As a 10 year old at a birthday party, a carefully sculpted cowlick and trousers tucked into socks was testament to how much I liked Tintin. I regularly pored over my collection and would occasionally spend a weekend reading the entire series from beginning to end. I eventually found the perfect reading method - I needed 6 months between re-reading the same comic for me to forget enough details to really enjoy it again, so I could read about one a week without overdosing. I continued along with this mildly obsessive program well into my teens. That was until the terrible day: the day that my mother lent my entire collection to an unreliable artist friend who has them to this day.
With the amount of adaptations that are constantly hitting our screens it's easy to be blasé about yet another. For me, unlike the weeks before the first Lord of the Rings movie was released, where I sat at my desk reading the trilogy for at least the tenth time with a printout of all the actors in character on the wall next to me (geekout moment), this time my interest was only aroused enough to watch the trailer on youTube a few times. I was however, just eager enough to see it on the first day, but wary about the Spielberg connection despite the fact the movie had Peter Jackson's name attached to it.
I'd heard a few of the usual mutterings: purists unhappy, lacked the humour of the books, bad 3D, sexist, etc. I went in with very little expectation but was instantly swept into the wonderful title sequence - almost a James Bond style tribute to the comic book version of our hero in action. I had my doubts about both the quality of the animation and the characterisation but these were quickly dashed when Tintin gets his portrait drawn in a street market in the opening sequence.

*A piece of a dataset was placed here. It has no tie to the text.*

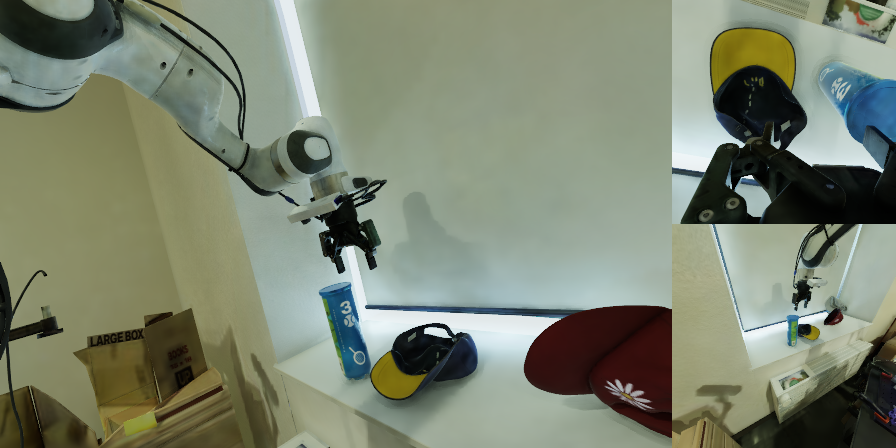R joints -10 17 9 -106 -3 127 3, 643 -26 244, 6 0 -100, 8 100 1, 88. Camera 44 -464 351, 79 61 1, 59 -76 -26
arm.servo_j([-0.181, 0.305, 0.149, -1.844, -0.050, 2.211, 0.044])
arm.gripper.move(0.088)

The film very quickly makes you aware that this is a fast paced action flick with plenty of humour and little time for exposition as it accelerates into a pace that rarely slackens - kind of funny because it instantly reminded me of the style of the actual comic book it was based on! I found myself wondering "who were those purists?" but then I realised that they were the same purists that didn't like Lord of the Rings, and they went away pretty quickly.
The film wildly departs from the book that it's based on, but seems to stay well within the spirit of Hergé's writing, and always comes back with a familiar character or classic Tintin reference. Essentially the structure of the Secret of the Unicorn remains intact even if the story does go a lot further than the original, as well as mixing large tasty chunks of The Crab with the Golden Claws into the mix.
I couldn't fault any of the characters, though missed Snowy the dog's thought bubbles (despite that Snowy was excellent). The performance of the movie, and it's no surprise, goes to that expert in 3D animation acting Andy Serkis. As Captain Haddock, the occasional Gollumism is inescapable, but like the actual books, the film is weaker whenever Haddock is not in a scene.
I could rarely fault this blistering (yes billions of blue barnacled-like) paced film. The 3D animation rarely hides behind darkened scenes, the high-key colours of the comic books are perfectly reproduced. The only issue I had was the imminent case of sequelitis the movie attained as it approached it's denouement. You could feel it coming like a stevedore's crane on nitro - though I must say I am greatly looking forward to it. I'm also looking forward to buying the complete set of books and reading them one after the other, and then repeating, in tribute to all those lost years when that friend of my Mum's robbed me of my favourite comic book heroes - Tintin, Snowy & Captain Haddock.
Rating: This film is a must see at the movies in 3D, and see it at IMAX if possible. Try and stay away from the kid's sessions if you want a really enjoyable experience (sorry kids but seat kicking, chip crinkling, talking and slurping gets a little distracting after a while).